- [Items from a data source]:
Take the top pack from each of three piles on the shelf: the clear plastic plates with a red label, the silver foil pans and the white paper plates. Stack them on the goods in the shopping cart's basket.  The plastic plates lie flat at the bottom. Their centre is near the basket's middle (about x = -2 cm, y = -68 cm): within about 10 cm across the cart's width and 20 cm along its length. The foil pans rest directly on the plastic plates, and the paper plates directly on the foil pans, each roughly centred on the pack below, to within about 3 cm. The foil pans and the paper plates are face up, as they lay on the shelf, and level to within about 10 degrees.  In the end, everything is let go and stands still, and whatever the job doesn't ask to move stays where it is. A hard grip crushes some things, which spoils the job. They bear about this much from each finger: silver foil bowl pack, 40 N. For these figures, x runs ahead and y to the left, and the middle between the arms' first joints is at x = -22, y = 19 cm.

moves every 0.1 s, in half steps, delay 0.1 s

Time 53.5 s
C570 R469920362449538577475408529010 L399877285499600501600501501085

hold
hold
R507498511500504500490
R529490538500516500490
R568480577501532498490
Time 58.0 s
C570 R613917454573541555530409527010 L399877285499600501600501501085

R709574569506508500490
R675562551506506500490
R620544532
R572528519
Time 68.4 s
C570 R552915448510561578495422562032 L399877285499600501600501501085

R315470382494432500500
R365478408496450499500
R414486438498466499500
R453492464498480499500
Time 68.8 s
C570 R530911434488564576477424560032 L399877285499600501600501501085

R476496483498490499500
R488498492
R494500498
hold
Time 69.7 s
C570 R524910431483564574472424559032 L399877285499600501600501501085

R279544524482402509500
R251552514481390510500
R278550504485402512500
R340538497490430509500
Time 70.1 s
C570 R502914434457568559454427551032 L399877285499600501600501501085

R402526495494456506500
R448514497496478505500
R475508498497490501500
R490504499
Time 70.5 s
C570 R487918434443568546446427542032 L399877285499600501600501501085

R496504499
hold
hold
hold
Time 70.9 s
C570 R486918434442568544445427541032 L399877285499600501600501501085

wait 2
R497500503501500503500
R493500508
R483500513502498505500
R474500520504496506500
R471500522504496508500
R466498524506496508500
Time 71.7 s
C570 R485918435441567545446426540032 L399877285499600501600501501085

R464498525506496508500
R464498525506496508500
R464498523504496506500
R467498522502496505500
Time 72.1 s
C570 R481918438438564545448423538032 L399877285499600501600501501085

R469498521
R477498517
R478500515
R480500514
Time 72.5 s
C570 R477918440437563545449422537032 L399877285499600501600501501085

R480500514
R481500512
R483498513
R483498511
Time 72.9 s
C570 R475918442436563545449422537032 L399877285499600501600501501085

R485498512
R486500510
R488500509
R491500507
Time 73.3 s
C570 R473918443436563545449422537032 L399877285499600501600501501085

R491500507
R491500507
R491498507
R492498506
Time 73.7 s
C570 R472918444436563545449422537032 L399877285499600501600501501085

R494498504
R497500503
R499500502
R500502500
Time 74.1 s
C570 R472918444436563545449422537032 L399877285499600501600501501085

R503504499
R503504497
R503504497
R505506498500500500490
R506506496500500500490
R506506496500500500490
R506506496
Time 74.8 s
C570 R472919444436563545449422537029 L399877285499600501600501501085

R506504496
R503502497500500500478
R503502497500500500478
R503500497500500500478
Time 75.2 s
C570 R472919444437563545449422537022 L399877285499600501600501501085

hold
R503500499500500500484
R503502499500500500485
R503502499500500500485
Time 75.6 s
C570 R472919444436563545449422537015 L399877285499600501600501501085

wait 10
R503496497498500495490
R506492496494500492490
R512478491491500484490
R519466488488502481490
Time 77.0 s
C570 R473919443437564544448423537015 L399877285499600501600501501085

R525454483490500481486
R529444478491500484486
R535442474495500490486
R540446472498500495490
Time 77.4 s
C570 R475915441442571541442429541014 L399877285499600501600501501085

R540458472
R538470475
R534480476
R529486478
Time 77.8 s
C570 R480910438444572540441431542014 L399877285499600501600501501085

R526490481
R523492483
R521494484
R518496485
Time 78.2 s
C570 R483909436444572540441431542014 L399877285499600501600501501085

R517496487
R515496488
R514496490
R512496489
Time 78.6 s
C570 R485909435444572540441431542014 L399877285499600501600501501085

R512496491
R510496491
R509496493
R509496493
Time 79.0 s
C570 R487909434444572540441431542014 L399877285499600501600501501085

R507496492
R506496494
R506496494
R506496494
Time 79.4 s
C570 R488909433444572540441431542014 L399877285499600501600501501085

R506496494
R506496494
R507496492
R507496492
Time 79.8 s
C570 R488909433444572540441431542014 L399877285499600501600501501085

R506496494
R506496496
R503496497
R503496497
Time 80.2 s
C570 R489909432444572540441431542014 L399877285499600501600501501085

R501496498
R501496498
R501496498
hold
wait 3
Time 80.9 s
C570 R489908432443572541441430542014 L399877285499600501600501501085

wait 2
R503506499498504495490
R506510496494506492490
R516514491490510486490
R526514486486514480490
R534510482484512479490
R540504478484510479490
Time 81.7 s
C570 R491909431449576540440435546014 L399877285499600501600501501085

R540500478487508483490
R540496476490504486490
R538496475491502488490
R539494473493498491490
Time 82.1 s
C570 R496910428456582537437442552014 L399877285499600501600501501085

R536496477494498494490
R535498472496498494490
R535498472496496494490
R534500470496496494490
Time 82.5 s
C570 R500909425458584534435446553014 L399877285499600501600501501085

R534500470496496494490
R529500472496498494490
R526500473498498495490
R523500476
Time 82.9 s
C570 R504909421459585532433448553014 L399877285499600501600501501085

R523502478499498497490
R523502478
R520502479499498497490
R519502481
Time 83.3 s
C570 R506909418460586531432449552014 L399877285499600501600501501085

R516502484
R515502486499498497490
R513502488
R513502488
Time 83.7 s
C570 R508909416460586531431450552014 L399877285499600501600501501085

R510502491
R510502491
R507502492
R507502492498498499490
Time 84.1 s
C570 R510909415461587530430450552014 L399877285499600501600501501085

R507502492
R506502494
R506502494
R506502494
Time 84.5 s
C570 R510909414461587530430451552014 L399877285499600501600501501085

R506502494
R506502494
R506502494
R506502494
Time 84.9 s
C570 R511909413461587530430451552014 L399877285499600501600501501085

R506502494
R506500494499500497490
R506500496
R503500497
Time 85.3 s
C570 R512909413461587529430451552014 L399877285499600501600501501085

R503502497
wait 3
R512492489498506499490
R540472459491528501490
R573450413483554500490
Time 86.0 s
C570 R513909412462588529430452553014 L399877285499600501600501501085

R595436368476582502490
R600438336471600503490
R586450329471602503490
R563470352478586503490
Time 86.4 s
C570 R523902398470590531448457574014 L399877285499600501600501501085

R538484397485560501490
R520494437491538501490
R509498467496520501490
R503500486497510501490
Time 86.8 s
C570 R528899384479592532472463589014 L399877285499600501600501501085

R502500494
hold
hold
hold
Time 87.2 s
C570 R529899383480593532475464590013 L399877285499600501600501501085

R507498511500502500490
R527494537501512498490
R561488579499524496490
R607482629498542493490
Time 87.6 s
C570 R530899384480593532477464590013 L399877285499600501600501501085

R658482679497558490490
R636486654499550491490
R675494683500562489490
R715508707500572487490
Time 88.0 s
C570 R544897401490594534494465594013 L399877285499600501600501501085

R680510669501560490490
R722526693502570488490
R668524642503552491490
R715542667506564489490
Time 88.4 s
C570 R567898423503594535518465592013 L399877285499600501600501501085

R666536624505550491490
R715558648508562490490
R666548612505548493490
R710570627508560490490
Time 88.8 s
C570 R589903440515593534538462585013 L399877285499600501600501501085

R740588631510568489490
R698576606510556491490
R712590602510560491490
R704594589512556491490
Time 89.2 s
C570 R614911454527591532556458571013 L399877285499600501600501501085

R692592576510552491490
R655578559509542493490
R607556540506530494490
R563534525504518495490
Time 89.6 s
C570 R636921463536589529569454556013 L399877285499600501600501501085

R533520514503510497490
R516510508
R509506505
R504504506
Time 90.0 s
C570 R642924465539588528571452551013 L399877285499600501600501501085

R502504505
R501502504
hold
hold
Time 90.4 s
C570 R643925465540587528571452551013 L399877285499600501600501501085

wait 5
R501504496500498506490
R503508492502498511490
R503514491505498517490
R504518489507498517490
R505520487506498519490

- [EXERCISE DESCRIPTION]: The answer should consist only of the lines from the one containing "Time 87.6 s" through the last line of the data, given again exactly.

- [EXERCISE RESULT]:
Time 87.6 s
C570 R530899384480593532477464590013 L399877285499600501600501501085

R658482679497558490490
R636486654499550491490
R675494683500562489490
R715508707500572487490
Time 88.0 s
C570 R544897401490594534494465594013 L399877285499600501600501501085

R680510669501560490490
R722526693502570488490
R668524642503552491490
R715542667506564489490
Time 88.4 s
C570 R567898423503594535518465592013 L399877285499600501600501501085

R666536624505550491490
R715558648508562490490
R666548612505548493490
R710570627508560490490
Time 88.8 s
C570 R589903440515593534538462585013 L399877285499600501600501501085

R740588631510568489490
R698576606510556491490
R712590602510560491490
R704594589512556491490
Time 89.2 s
C570 R614911454527591532556458571013 L399877285499600501600501501085

R692592576510552491490
R655578559509542493490
R607556540506530494490
R563534525504518495490
Time 89.6 s
C570 R636921463536589529569454556013 L399877285499600501600501501085

R533520514503510497490
R516510508
R509506505
R504504506
Time 90.0 s
C570 R642924465539588528571452551013 L399877285499600501600501501085

R502504505
R501502504
hold
hold
Time 90.4 s
C570 R643925465540587528571452551013 L399877285499600501600501501085

wait 5
R501504496500498506490
R503508492502498511490
R503514491505498517490
R504518489507498517490
R505520487506498519490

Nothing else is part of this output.